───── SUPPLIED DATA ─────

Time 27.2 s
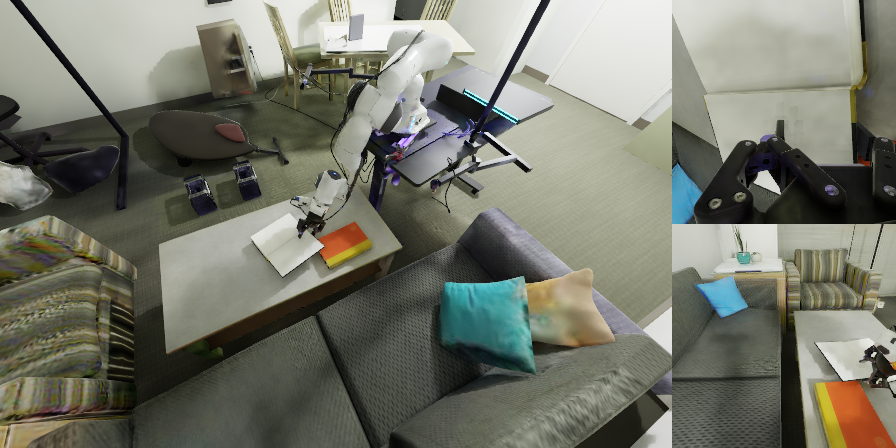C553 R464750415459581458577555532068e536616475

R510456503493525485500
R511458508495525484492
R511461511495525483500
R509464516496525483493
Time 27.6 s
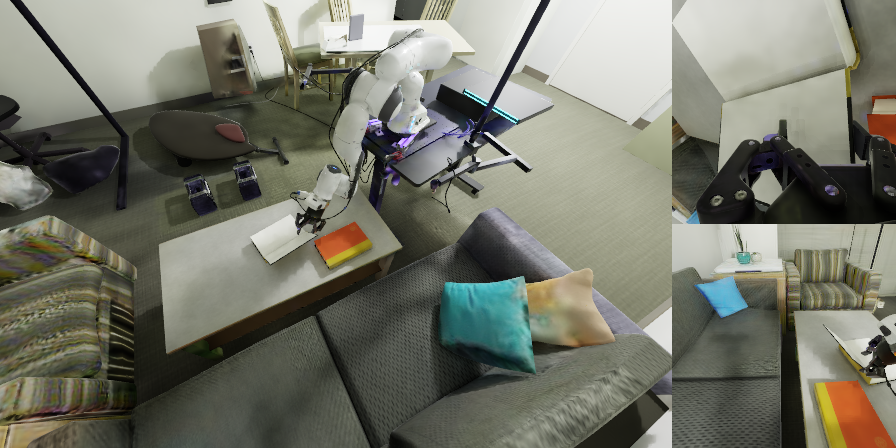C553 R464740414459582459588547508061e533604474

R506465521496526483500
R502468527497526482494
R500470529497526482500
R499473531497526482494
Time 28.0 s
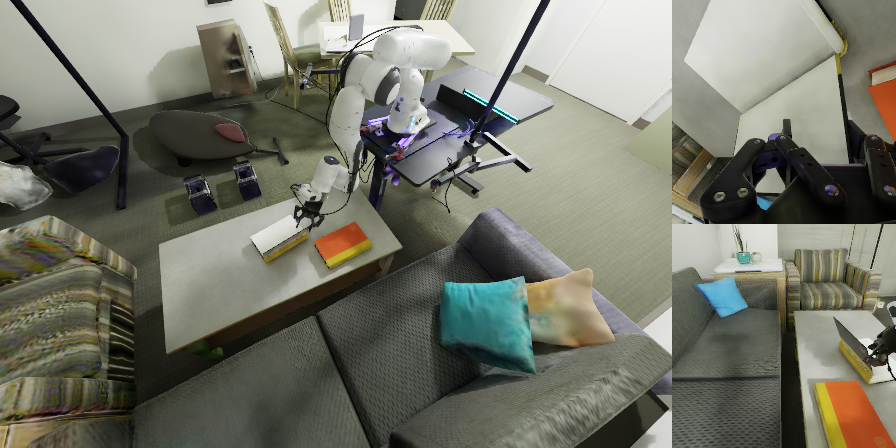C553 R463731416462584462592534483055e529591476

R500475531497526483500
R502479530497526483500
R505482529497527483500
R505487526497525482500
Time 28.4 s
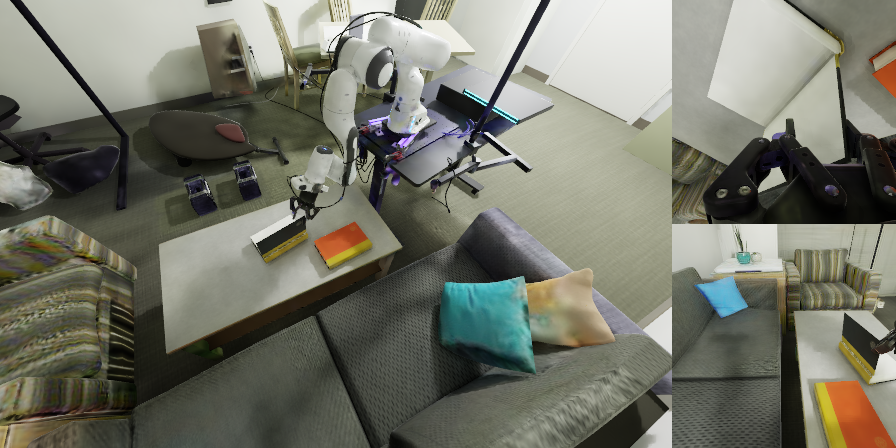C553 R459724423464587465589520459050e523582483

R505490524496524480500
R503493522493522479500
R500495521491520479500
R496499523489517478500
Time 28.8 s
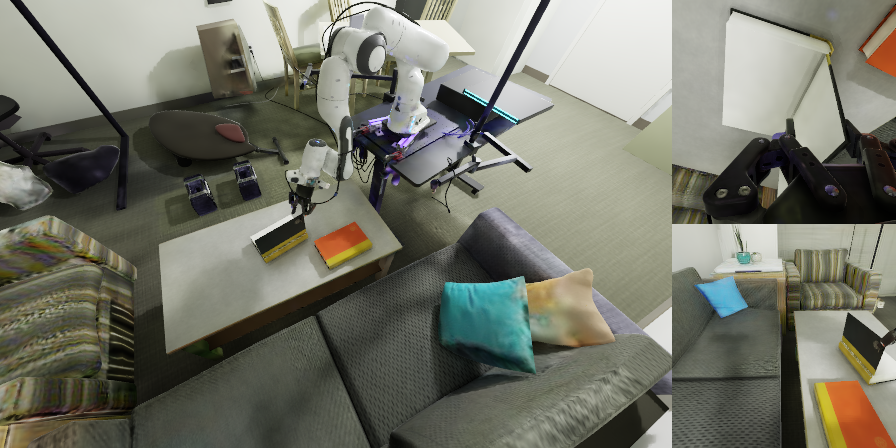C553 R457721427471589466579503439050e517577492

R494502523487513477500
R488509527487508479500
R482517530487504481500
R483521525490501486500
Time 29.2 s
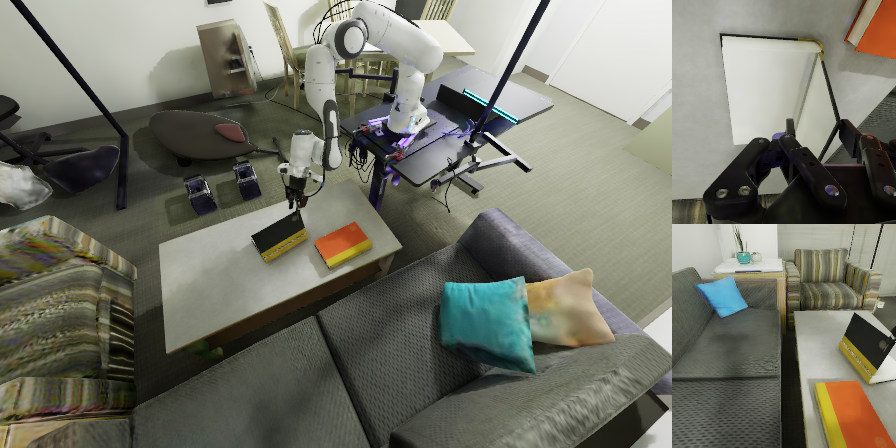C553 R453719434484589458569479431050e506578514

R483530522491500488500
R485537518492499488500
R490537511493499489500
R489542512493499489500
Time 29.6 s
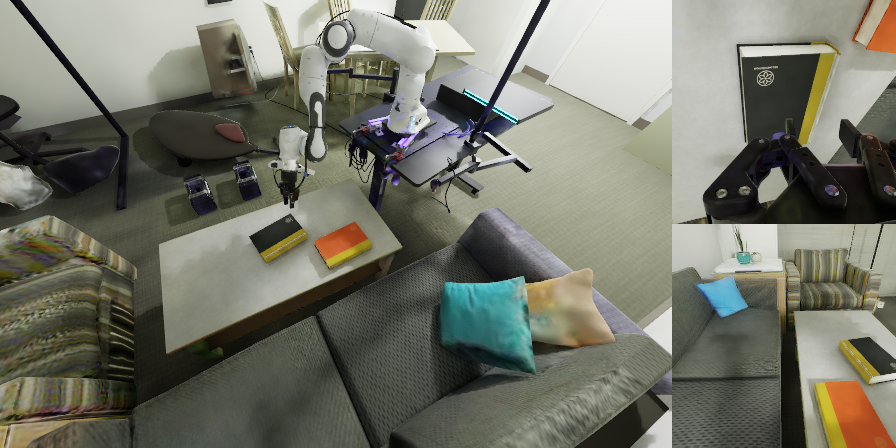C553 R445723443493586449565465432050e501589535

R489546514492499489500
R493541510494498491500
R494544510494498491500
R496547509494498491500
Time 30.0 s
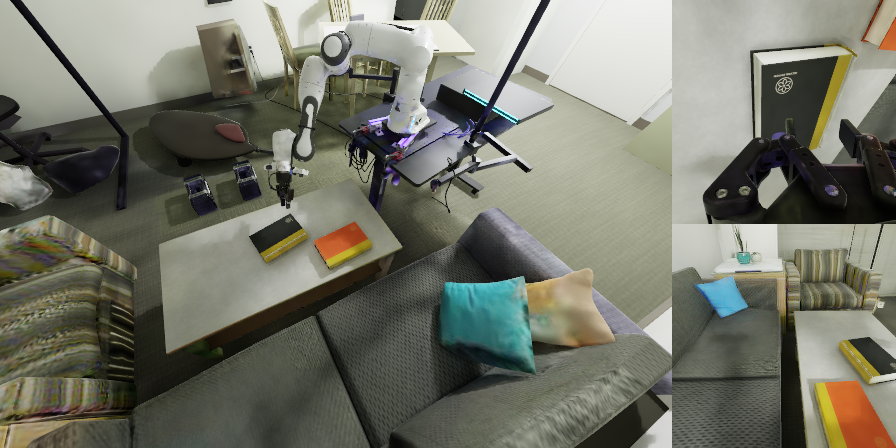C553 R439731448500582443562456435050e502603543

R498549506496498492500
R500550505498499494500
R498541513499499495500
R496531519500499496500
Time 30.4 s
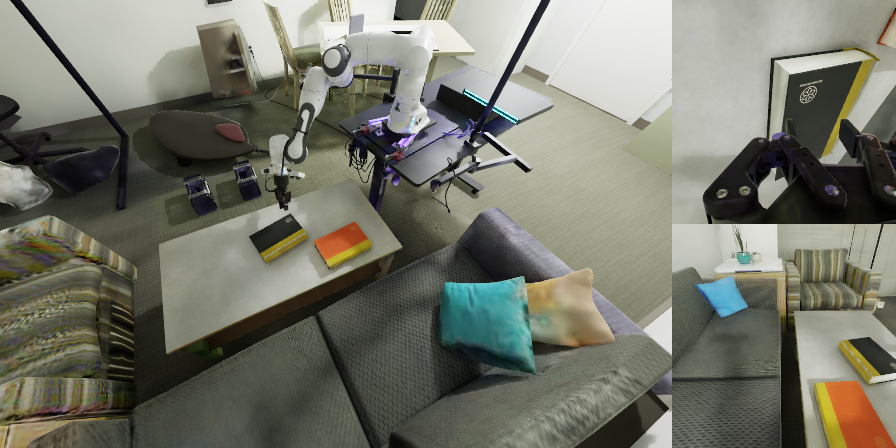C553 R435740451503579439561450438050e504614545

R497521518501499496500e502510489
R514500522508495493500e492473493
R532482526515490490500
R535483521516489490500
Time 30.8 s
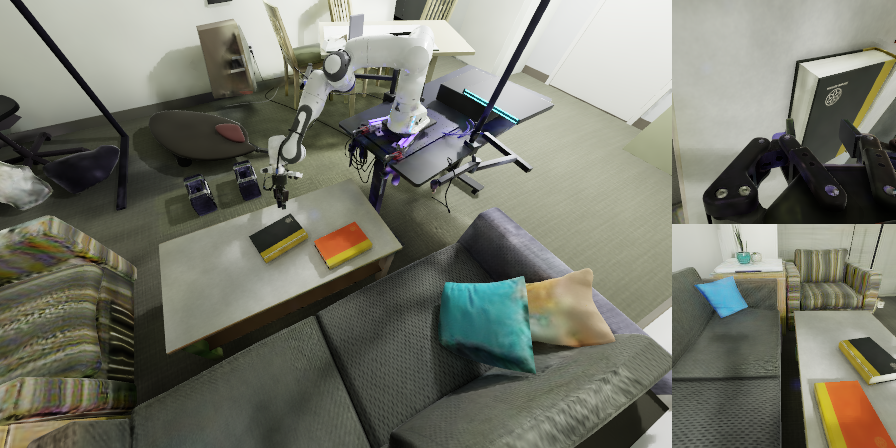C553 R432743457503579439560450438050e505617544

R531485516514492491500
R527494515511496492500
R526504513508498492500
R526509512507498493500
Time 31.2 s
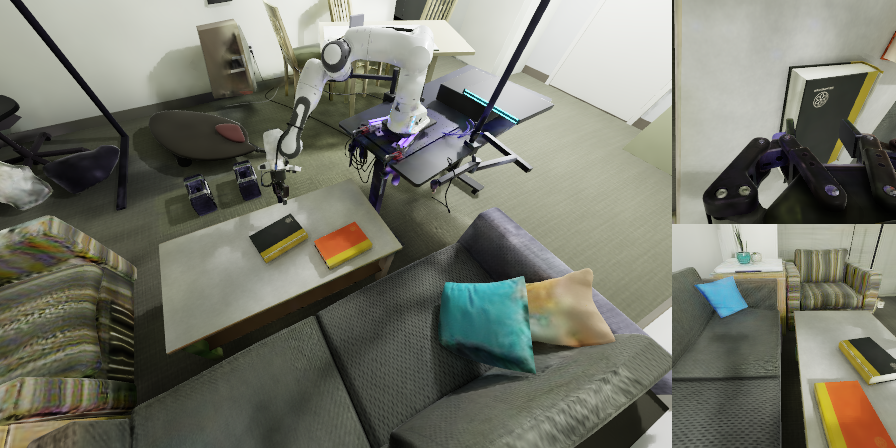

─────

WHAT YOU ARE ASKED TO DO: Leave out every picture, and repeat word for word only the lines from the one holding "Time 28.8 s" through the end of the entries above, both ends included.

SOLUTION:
Time 28.8 s
C553 R457721427471589466579503439050e517577492

R494502523487513477500
R488509527487508479500
R482517530487504481500
R483521525490501486500
Time 29.2 s
C553 R453719434484589458569479431050e506578514

R483530522491500488500
R485537518492499488500
R490537511493499489500
R489542512493499489500
Time 29.6 s
C553 R445723443493586449565465432050e501589535

R489546514492499489500
R493541510494498491500
R494544510494498491500
R496547509494498491500
Time 30.0 s
C553 R439731448500582443562456435050e502603543

R498549506496498492500
R500550505498499494500
R498541513499499495500
R496531519500499496500
Time 30.4 s
C553 R435740451503579439561450438050e504614545

R497521518501499496500e502510489
R514500522508495493500e492473493
R532482526515490490500
R535483521516489490500
Time 30.8 s
C553 R432743457503579439560450438050e505617544

R531485516514492491500
R527494515511496492500
R526504513508498492500
R526509512507498493500
Time 31.2 s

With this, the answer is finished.